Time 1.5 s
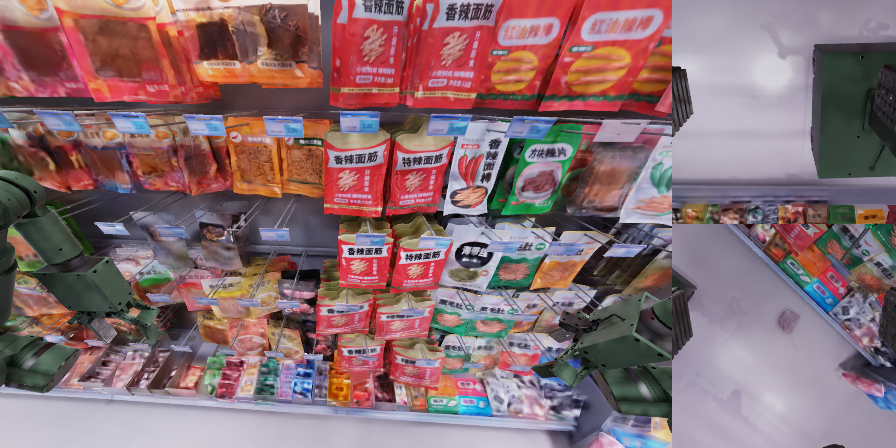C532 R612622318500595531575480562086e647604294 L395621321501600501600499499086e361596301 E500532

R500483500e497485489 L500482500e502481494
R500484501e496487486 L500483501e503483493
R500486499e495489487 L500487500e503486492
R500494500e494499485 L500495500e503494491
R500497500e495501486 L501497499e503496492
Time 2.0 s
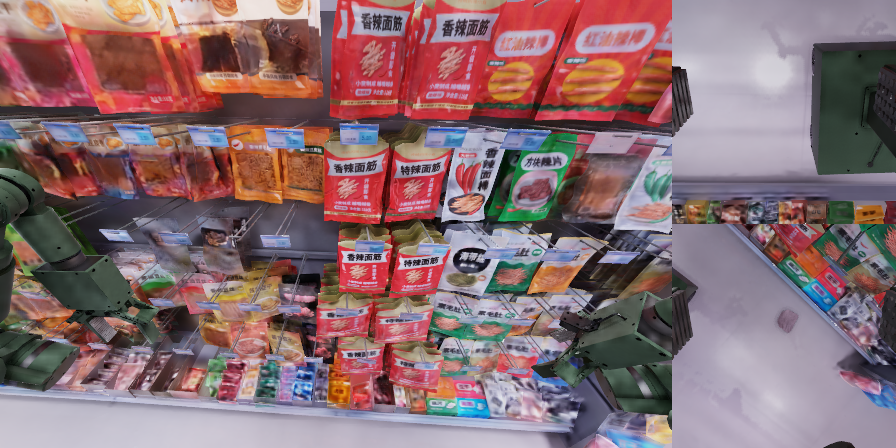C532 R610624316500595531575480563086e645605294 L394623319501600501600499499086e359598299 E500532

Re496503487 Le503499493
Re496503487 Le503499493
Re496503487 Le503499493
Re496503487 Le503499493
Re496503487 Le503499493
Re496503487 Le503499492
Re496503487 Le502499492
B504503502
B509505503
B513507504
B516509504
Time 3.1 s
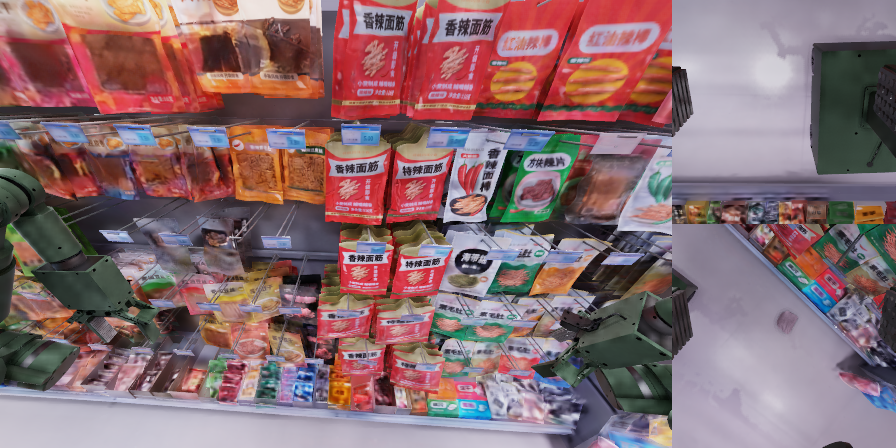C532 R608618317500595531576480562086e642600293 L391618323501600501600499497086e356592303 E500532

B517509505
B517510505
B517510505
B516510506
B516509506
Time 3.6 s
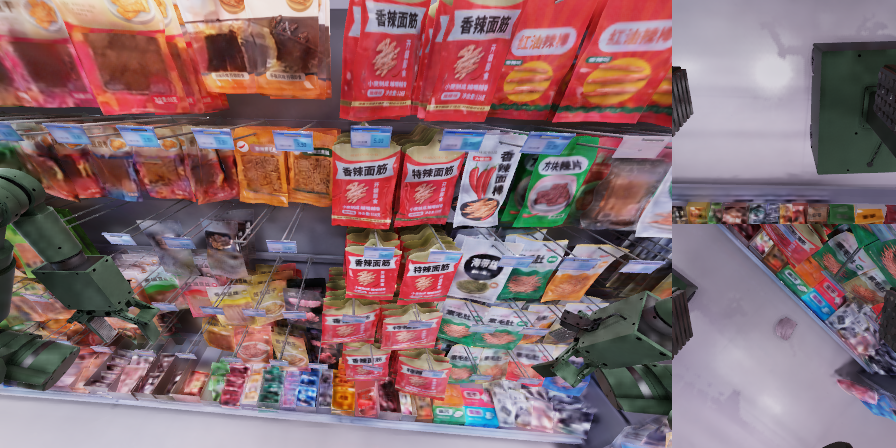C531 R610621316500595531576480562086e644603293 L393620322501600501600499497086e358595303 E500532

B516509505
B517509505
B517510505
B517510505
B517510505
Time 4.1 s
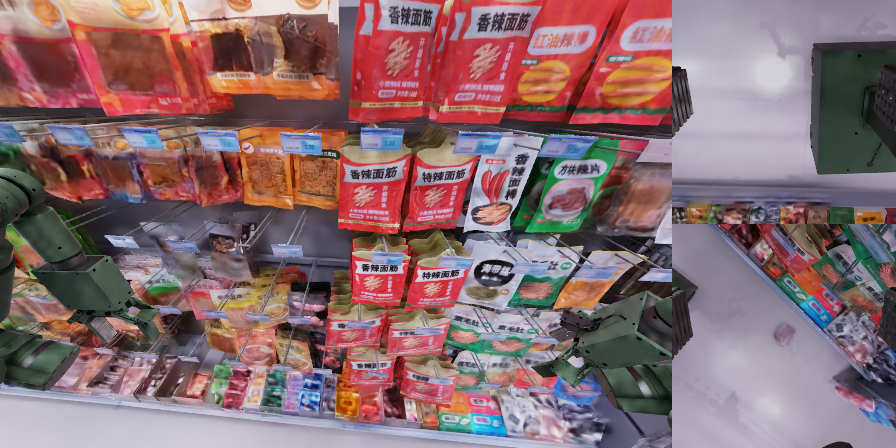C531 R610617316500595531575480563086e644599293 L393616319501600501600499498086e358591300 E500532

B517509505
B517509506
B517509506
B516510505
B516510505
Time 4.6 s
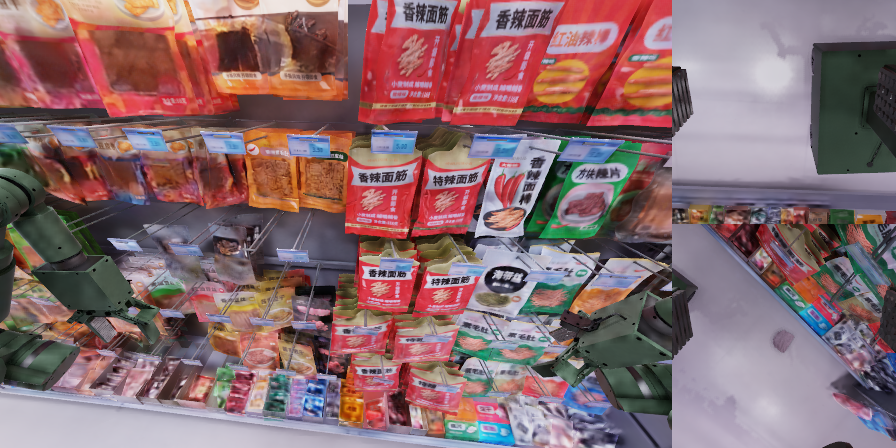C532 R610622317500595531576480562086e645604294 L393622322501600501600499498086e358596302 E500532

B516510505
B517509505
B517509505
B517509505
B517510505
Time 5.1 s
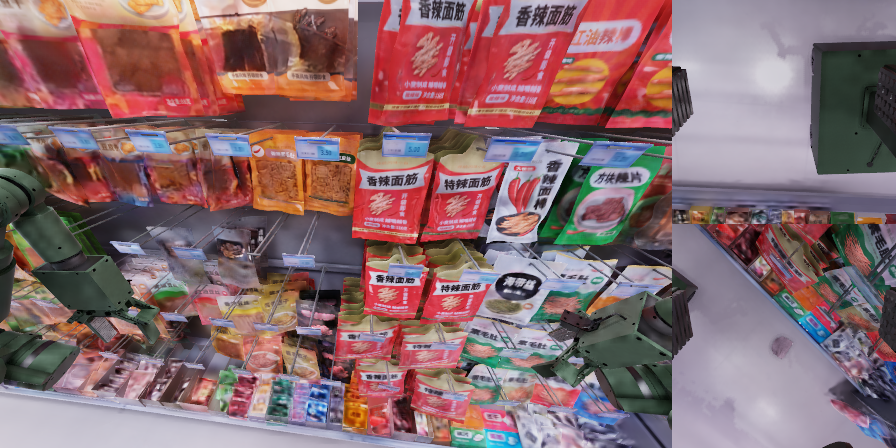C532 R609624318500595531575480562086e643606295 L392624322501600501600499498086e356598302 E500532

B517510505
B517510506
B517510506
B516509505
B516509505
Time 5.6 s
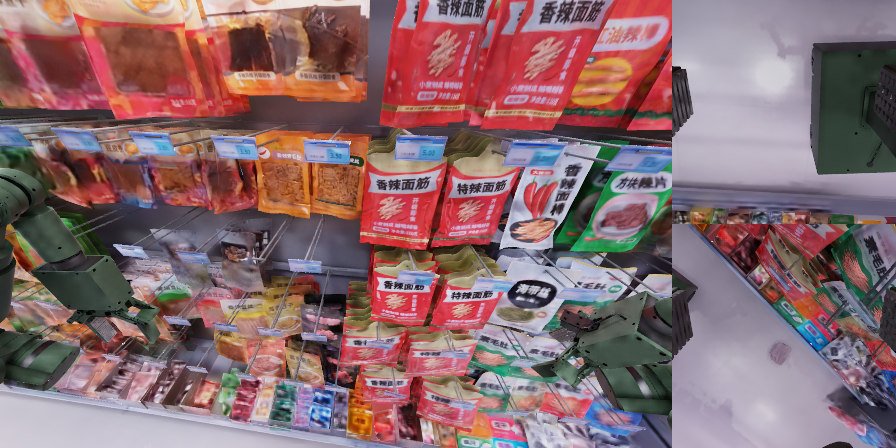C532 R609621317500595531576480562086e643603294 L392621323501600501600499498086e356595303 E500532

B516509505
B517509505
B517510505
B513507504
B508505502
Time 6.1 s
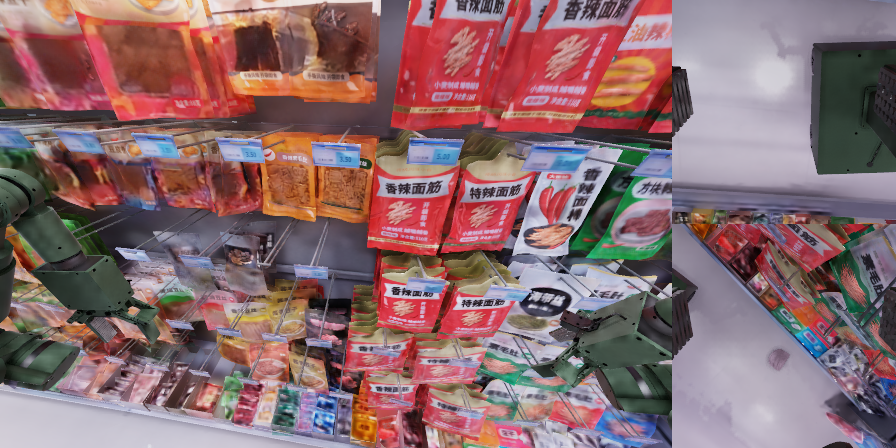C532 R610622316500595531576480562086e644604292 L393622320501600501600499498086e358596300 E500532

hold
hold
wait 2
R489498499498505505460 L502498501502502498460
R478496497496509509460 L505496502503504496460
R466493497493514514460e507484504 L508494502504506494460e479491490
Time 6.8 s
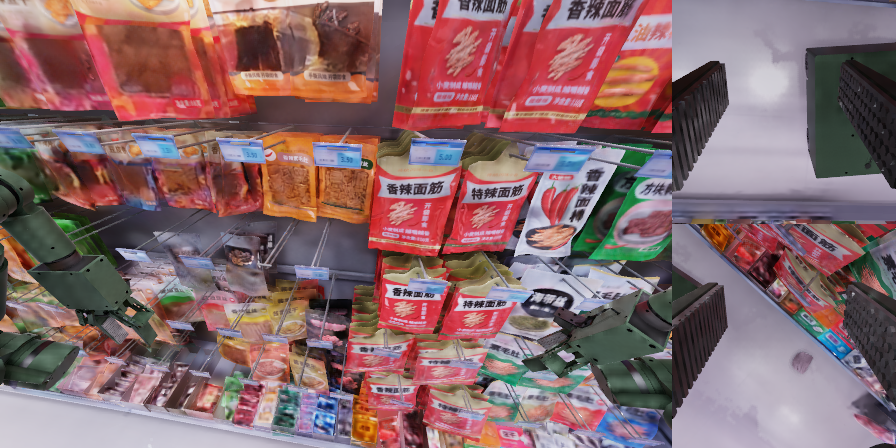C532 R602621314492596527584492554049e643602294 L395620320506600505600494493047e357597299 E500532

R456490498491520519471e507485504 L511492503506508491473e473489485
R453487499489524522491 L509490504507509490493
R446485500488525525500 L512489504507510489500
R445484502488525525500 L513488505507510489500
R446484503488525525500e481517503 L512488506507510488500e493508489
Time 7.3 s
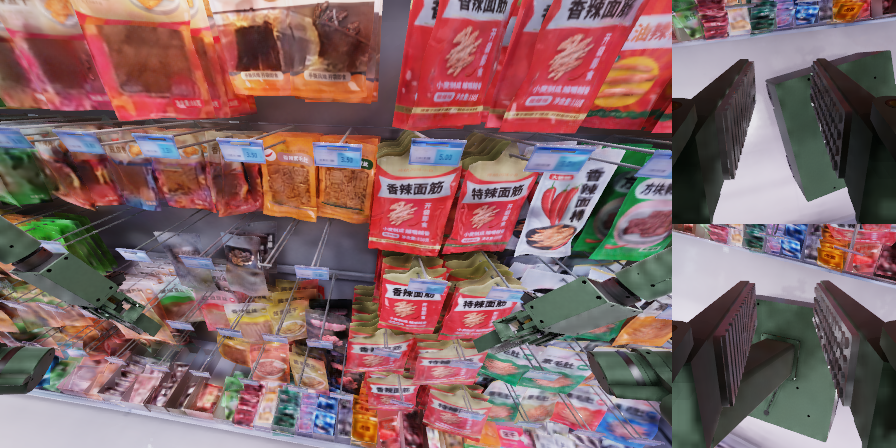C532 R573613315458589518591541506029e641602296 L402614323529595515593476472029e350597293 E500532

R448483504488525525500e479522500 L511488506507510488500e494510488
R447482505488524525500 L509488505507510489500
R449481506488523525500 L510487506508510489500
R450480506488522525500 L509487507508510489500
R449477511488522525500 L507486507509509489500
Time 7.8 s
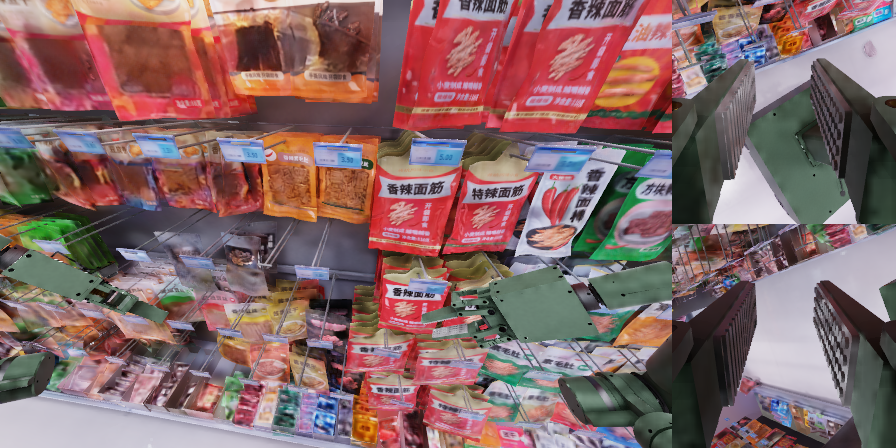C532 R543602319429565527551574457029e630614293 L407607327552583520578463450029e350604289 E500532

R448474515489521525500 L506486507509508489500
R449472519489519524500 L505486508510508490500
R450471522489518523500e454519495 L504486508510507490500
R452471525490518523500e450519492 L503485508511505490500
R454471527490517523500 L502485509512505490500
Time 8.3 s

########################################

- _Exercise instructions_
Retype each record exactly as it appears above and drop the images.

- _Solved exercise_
Time 1.5 s
C532 R612622318500595531575480562086e647604294 L395621321501600501600499499086e361596301 E500532

R500483500e497485489 L500482500e502481494
R500484501e496487486 L500483501e503483493
R500486499e495489487 L500487500e503486492
R500494500e494499485 L500495500e503494491
R500497500e495501486 L501497499e503496492
Time 2.0 s
C532 R610624316500595531575480563086e645605294 L394623319501600501600499499086e359598299 E500532

Re496503487 Le503499493
Re496503487 Le503499493
Re496503487 Le503499493
Re496503487 Le503499493
Re496503487 Le503499493
Re496503487 Le503499492
Re496503487 Le502499492
B504503502
B509505503
B513507504
B516509504
Time 3.1 s
C532 R608618317500595531576480562086e642600293 L391618323501600501600499497086e356592303 E500532

B517509505
B517510505
B517510505
B516510506
B516509506
Time 3.6 s
C531 R610621316500595531576480562086e644603293 L393620322501600501600499497086e358595303 E500532

B516509505
B517509505
B517510505
B517510505
B517510505
Time 4.1 s
C531 R610617316500595531575480563086e644599293 L393616319501600501600499498086e358591300 E500532

B517509505
B517509506
B517509506
B516510505
B516510505
Time 4.6 s
C532 R610622317500595531576480562086e645604294 L393622322501600501600499498086e358596302 E500532

B516510505
B517509505
B517509505
B517509505
B517510505
Time 5.1 s
C532 R609624318500595531575480562086e643606295 L392624322501600501600499498086e356598302 E500532

B517510505
B517510506
B517510506
B516509505
B516509505
Time 5.6 s
C532 R609621317500595531576480562086e643603294 L392621323501600501600499498086e356595303 E500532

B516509505
B517509505
B517510505
B513507504
B508505502
Time 6.1 s
C532 R610622316500595531576480562086e644604292 L393622320501600501600499498086e358596300 E500532

hold
hold
wait 2
R489498499498505505460 L502498501502502498460
R478496497496509509460 L505496502503504496460
R466493497493514514460e507484504 L508494502504506494460e479491490
Time 6.8 s
C532 R602621314492596527584492554049e643602294 L395620320506600505600494493047e357597299 E500532

R456490498491520519471e507485504 L511492503506508491473e473489485
R453487499489524522491 L509490504507509490493
R446485500488525525500 L512489504507510489500
R445484502488525525500 L513488505507510489500
R446484503488525525500e481517503 L512488506507510488500e493508489
Time 7.3 s
C532 R573613315458589518591541506029e641602296 L402614323529595515593476472029e350597293 E500532

R448483504488525525500e479522500 L511488506507510488500e494510488
R447482505488524525500 L509488505507510489500
R449481506488523525500 L510487506508510489500
R450480506488522525500 L509487507508510489500
R449477511488522525500 L507486507509509489500
Time 7.8 s
C532 R543602319429565527551574457029e630614293 L407607327552583520578463450029e350604289 E500532

R448474515489521525500 L506486507509508489500
R449472519489519524500 L505486508510508490500
R450471522489518523500e454519495 L504486508510507490500
R452471525490518523500e450519492 L503485508511505490500
R454471527490517523500 L502485509512505490500
Time 8.3 s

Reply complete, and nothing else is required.